1- Hydatiform mole:-
It's known a swollen, cystically dilated, chorionic villi appear grossly as a grape like structures. The complete mole does not perm it embryogenesis and therefore never contain fetal parts or normal villi and this cause by empty egg fertilized by 2 spermatozoa.So the epithelial cells carry diploid karyotype (46, xx or 46 xy).
While partial mole contain fetal parts and normal villi with abnormal one, which is resulting from a normal egg is fertilized by 2 spermatozoa so it carries triploid karyotype (69 xxy).
Morphology:-
Grossly: the uterine cavity it's filled by thin- walled translucent cystic structures grape-like.
Microscopically: in complete mole all the villi are showing hydropic dilatation with absence of vascularization and lined by proliferate cyto and syncytial trohoblast.
While in partial mole some of villi are normal other are dilated with less proliferation of trophoblastic cells.
Invasive mole:-
The mole retains the hydropic villi with hyperplastic and atypical changes of epithelium, the villi invade deeply the muscular layer of uterus and can reach the vagina or broad ligament by local spread but metastasis do not occur.
Choriocarcinoma:-
This is a very aggressive malignant tumor arise from gestational chorionic epithelium or less frequently from totipotential cells within the gonads.
This neoplasm occur in female below age of 20 and over age of 40.
Usually occur 50% after complete mole and less partial mole, 25% after abortion and remainder percentage after normal pregnancy.
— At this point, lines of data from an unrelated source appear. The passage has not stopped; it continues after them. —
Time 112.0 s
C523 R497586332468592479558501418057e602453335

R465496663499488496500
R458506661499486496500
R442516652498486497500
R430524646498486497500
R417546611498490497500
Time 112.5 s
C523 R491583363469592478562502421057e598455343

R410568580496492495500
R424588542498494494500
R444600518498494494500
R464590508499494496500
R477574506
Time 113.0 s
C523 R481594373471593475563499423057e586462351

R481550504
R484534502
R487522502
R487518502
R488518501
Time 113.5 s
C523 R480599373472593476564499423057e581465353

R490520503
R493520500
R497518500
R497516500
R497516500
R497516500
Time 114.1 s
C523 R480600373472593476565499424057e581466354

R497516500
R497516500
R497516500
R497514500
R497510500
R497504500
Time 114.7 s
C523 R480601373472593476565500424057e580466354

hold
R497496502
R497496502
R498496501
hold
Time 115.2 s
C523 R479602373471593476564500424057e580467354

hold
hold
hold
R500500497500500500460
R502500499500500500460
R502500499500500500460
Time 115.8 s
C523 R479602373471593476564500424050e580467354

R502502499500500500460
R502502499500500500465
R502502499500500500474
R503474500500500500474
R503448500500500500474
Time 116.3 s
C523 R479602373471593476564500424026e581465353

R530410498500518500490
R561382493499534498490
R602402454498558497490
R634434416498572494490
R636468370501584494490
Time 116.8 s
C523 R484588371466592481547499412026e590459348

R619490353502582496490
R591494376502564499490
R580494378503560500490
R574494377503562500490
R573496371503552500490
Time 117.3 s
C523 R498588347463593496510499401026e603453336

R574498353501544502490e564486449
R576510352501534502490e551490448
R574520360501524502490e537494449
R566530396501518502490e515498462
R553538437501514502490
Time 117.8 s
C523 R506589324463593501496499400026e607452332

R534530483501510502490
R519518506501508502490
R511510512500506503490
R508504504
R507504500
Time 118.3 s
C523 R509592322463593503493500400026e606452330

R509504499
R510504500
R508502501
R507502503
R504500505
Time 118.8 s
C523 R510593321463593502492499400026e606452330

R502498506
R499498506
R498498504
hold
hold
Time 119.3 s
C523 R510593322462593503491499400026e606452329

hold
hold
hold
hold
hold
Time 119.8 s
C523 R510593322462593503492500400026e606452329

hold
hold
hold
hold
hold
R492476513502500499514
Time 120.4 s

Microscopically: it's seen as very hemorrhagic necrotic masses within the uterus, sometimes the necrosis is complete to destruct the primary neoplasm and remain only the metastasis, in contrast to H.mole chorionic villi are not formed and consist from only malignant cyto and syncitiotrophoblast and this tumor is wide spread by blood but lymphatic invasion is not common.
This tumor has very good response to chemotherapy. Nearly 100% of cases have been cured and even healthy infants born to the survivors.